Draw Calls: Each draw call has an overhead. Reducing them significantly reduces CPU workload and can lead to major performance improvements, especially on scenes with a high number of small static elements.
For static batching to work, the static objects being batched must:
Be marked as Static.
Share the exact same Material. This means they must use the same shader and textures.
Not have been moved, rotated, or scaled from their original position since the batch was created.
Managing how often your code executes is critical for performance. While Unity's built-in functions like Update() are convenient, relying on them too heavily can quickly and unnecessarily bog down the user's hardware.

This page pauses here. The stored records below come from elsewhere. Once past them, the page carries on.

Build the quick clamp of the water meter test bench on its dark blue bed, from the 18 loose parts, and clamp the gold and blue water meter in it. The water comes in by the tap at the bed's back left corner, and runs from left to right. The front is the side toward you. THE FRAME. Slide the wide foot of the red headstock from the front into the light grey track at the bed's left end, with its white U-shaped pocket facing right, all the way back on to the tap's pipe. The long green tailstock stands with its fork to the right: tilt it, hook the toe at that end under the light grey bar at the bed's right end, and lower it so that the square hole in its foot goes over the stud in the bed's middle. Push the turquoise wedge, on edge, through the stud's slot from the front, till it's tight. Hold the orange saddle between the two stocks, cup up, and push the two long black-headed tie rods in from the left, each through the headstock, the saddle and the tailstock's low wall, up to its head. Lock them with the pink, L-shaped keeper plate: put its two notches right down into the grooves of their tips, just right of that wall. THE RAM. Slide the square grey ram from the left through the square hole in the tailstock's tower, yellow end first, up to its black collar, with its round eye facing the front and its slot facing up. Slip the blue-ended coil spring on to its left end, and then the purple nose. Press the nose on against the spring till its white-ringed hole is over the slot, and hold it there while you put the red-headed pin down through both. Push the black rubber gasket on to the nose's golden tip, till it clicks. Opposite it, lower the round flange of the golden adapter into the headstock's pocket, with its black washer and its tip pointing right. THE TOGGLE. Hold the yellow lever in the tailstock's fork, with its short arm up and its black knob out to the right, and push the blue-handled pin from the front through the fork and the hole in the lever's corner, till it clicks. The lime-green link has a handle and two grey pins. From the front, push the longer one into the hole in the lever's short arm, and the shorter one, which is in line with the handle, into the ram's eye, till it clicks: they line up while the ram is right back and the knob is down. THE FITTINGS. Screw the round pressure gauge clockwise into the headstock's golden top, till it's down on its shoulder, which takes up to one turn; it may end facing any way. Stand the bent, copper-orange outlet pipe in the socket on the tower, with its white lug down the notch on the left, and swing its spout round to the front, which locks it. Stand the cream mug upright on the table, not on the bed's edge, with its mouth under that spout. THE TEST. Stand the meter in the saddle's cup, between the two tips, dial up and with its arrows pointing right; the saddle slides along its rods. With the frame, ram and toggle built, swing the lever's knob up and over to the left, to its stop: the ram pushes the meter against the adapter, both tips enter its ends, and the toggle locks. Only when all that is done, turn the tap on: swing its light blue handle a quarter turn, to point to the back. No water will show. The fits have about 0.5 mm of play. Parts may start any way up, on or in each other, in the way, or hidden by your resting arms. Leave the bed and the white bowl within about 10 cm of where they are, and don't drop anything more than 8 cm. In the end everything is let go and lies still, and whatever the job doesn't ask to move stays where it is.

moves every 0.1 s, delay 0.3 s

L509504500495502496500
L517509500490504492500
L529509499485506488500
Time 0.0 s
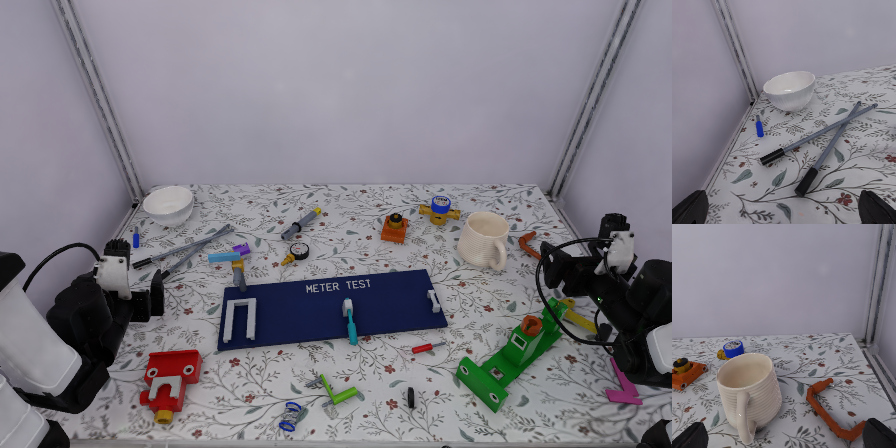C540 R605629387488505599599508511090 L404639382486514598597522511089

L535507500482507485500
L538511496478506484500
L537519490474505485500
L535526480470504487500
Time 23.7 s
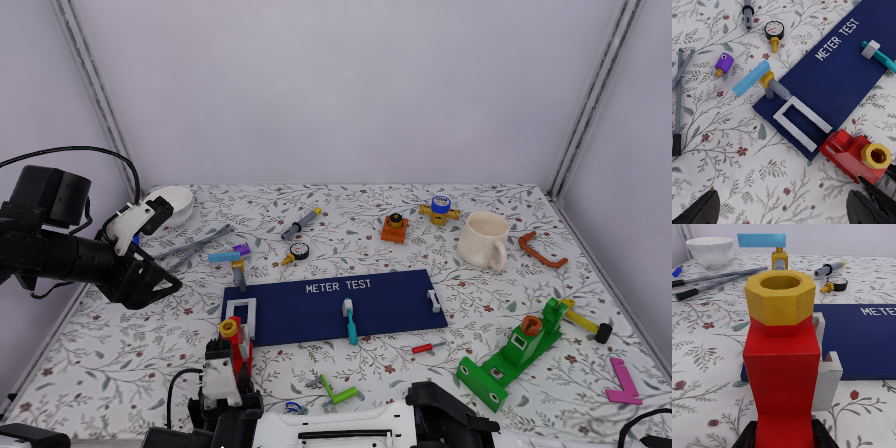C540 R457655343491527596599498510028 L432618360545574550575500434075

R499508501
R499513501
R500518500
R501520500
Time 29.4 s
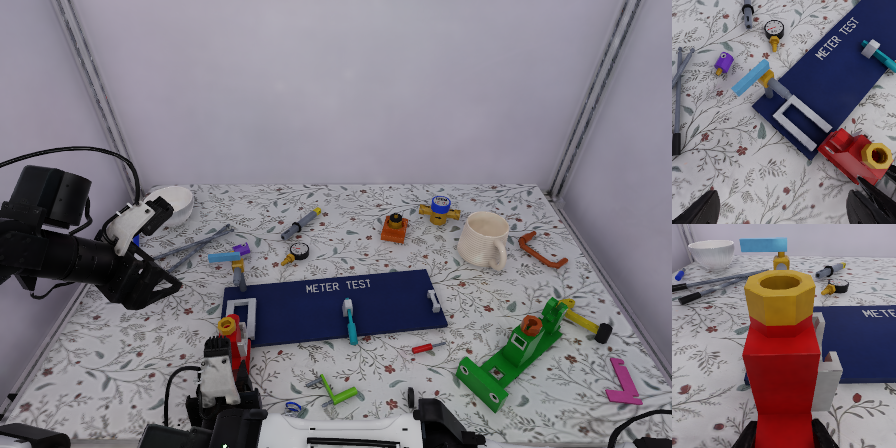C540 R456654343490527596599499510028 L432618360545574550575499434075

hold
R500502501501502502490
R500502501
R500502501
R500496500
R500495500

Functions like Update() and FixedUpdate() cause your code to run every frame or every physics step, respectively. If you use these functions to check object states (a practice called polling), the hardware is constantly burdened with checks that often return the same result.
For important, central processes (like player movement or complex physics), using Update() may be necessary and acceptable. However, using it for routine state checks, such as:
Is the door open?
Is the player standing here?
Has the object's color changed?
...can severely degrade performance.
The key to a more performant user experience is to avoid polling and transition to event-driven programming.
While it can be more complex to catch every change only when it happens, this approach is vital for performance. Instead of checking a state every frame, the code only executes when a change occurs (an "event").
Example: Instead of checking in Update() if a button is pressed, the button script itself triggers a specific function only when the collision or interaction occurs. In VRChat a good example is the Interact() function available for colliders.
This design pattern ensures that functions are called only when they are needed, significantly reducing the computational load on the end-user's machine.